Example: summarizing a single document using a budget guidance and source content guidance. python training_domain = 'arxiv' model = FactorSum(training_domain) summary = model.summarize( document, # a document string budget_guidance=200, # budget guidance in tokens source_token_budget=budget_guidance, # number of tokens to use from source document as content guidance verbose=True, )

A command-line tool is provided to explore summary samples and parameters.
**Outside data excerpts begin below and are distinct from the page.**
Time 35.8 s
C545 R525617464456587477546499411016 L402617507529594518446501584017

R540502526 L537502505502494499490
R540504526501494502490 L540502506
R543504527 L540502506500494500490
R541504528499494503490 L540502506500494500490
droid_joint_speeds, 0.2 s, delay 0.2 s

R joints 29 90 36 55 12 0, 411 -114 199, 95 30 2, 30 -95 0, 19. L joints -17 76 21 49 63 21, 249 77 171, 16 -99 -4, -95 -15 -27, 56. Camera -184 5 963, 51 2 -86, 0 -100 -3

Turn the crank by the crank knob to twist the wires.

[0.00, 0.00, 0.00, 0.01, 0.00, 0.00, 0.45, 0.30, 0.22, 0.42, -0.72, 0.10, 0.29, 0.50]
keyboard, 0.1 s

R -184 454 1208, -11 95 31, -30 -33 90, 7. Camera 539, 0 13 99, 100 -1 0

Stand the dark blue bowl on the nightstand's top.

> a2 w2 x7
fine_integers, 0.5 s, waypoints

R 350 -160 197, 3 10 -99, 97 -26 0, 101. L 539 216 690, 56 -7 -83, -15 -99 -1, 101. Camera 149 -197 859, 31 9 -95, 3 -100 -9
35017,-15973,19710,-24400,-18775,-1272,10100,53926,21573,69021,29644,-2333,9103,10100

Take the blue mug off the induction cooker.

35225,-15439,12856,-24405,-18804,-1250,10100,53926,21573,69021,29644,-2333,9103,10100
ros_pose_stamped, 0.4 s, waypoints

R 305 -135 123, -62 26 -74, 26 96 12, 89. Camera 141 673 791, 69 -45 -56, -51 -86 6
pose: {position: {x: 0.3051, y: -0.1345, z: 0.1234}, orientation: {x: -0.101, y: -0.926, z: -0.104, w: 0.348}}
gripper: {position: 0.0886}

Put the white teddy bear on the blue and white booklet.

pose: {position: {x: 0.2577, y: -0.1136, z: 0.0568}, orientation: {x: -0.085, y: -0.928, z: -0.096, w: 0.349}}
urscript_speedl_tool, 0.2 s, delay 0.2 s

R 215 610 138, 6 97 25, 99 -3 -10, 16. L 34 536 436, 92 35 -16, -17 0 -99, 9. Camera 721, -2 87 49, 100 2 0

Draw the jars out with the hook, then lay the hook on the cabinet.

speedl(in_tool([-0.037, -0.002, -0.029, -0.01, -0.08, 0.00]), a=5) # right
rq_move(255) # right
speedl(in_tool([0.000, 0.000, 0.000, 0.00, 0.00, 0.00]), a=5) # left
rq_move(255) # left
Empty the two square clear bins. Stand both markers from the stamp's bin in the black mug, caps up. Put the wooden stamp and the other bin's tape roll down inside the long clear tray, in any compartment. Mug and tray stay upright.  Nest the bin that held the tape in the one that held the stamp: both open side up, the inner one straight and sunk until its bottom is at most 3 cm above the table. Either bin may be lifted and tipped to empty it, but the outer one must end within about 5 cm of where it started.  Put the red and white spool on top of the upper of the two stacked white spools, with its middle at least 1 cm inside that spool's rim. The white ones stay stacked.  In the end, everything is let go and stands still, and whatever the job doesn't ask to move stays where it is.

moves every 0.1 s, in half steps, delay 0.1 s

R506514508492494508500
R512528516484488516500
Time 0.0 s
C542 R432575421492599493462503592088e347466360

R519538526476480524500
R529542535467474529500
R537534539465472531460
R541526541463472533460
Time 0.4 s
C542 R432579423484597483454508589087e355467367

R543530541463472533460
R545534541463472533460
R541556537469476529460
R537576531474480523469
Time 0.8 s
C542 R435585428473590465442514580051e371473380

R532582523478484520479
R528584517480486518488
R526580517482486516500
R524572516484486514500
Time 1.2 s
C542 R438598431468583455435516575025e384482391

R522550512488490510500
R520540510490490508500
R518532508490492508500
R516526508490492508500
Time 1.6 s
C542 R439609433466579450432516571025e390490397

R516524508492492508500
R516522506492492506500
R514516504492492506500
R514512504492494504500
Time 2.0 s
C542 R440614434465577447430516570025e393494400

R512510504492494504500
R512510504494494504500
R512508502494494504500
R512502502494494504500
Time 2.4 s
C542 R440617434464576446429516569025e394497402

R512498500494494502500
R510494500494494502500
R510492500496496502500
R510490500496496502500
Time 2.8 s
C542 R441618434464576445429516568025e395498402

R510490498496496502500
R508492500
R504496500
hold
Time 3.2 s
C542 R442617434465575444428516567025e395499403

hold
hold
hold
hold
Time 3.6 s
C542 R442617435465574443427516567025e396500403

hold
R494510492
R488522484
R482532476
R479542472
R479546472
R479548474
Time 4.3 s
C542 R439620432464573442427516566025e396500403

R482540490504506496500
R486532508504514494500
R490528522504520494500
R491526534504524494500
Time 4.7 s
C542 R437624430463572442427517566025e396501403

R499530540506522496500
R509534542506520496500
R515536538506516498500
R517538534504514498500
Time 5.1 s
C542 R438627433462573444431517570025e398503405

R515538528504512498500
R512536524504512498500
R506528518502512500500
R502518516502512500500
For instance, to see the summary for the sample 230 from arXiv test set, use the following command (GPU recommended): shell python -m factorsum.model --doc_id 230 --dataset_name arxiv --split test \ --budget_guidance=200 --content_guidance_type source It will output target abstract, the generated summary, and the evaluation scores.

Colab Playground

A Colab notebook is available for summary generation.

Reproducing the evaluation results

The evaluation procedure relies on the following data: - The arXiv, PubMed, and GovReport summarization datasets. - The document views dataset generated by the sampling procedure (refer to Section 2.1 "Sampling Document Views" in the paper). - The summary views predicted from the document views (see Section 2.1.1 in the paper).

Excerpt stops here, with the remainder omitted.